While seemingly destructive to vegetation, in fact, large herbivores appear to have “the greatest potential to facilitate climate change mitigation at a global scale via three mechanisms.”
Namely, the scientists explain, “changes in the fire regime, expecially in mesic grasslands or warm temperate woodlands.” But also “changes in terrestrial albedo and increases in soil carbon stocks,” particularly in temperate, tropical and subtropical lowland ecosystems.
The virtuous carbon circle
According to the study authors, by eating plant material, herbivores remove potential fuel from fires. At the same time, much of the carbon stored in consumed vegetation is quickly returned to the soil in the form of manure. The decomposition of dung allows the carbon to remain unaltered in the soil even if the flames spread.
In addition, explains Jens-Christian Svenning, a professor at Aarhus University in Denmark, “this carbon may increase the productivity of the soil, allowing many new plants to grow and absorb more CO2.”

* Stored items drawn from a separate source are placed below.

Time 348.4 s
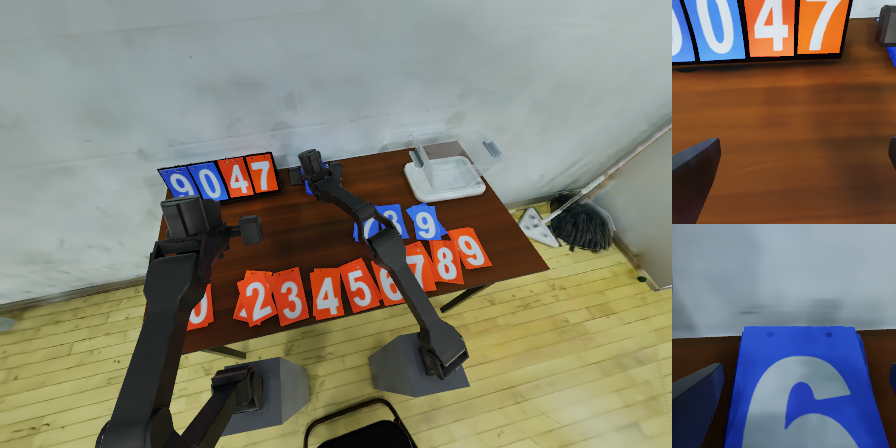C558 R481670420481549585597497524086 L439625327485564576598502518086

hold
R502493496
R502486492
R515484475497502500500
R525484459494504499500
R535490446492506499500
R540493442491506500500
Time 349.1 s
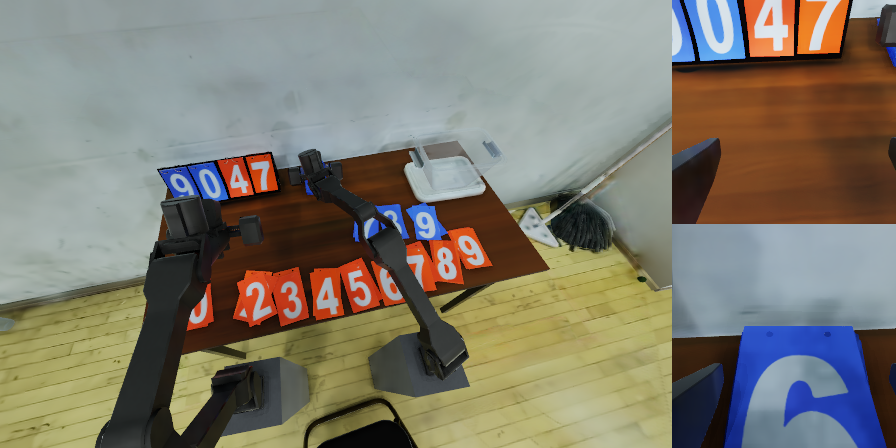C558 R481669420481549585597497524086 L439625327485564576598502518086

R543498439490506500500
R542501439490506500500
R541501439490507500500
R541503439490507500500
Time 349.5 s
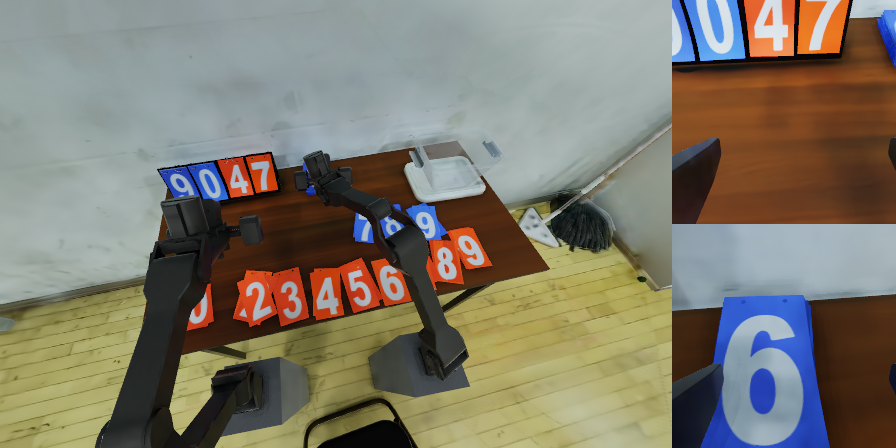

Recent research, he says, “also suggests that grazing by wild herbivores may stimulate the release of substances from roots that stabilize soil carbon.” Finally, the same food cycle allows animals that consume plant fruits to return the seeds contained in them to the soil.
Animals are crucial not just in the tropics
The positive effect of the action of herbivores is not only found in areas characterized by a warm climate. In the Arctic, for example, these specimens help control the growth of woody plants, preventing them from spreading northward as temperatures rise.
In their territories, large native or reintroduced grazing animals, such as musk oxen, keep shrubs low, reducing solar energy absorption.
Herbivores, in particular, protect permafrost by compacting snow with their hooves, reducing its insulating effect and increasing the likelihood that soil temperatures will remain below freezing. In this way, the carbon-rich soil material does not decompose releasing the element into the atmosphere.
Conservation of herbivores is the key
In this scenario, conservation plays a crucial role. In the past, scientists note, for example, it is estimated that the extinction of large plant-eating mammals, such as mammoths for example, may have increased the average temperatures recorded in Siberia by 1°C. More recently, Africa has experienced a sharp decline in the presence of large wild animals, whose numbers were reportedly reduced by 59 percent in protected areas between 1970 and 2005.
Malhi and Svenning, Mongabay reminds us, argue that protecting herbivores and other wildlife will be critical to keeping ecosystems healthy. Doing so will simultaneously counter the twin crises of biodiversity and climate. “With just a few percent of the budget currently available for climate mitigation and adaptation, we could expand existing conservation efforts,” Malhi explains. “And also restore large animals where they have disappeared.”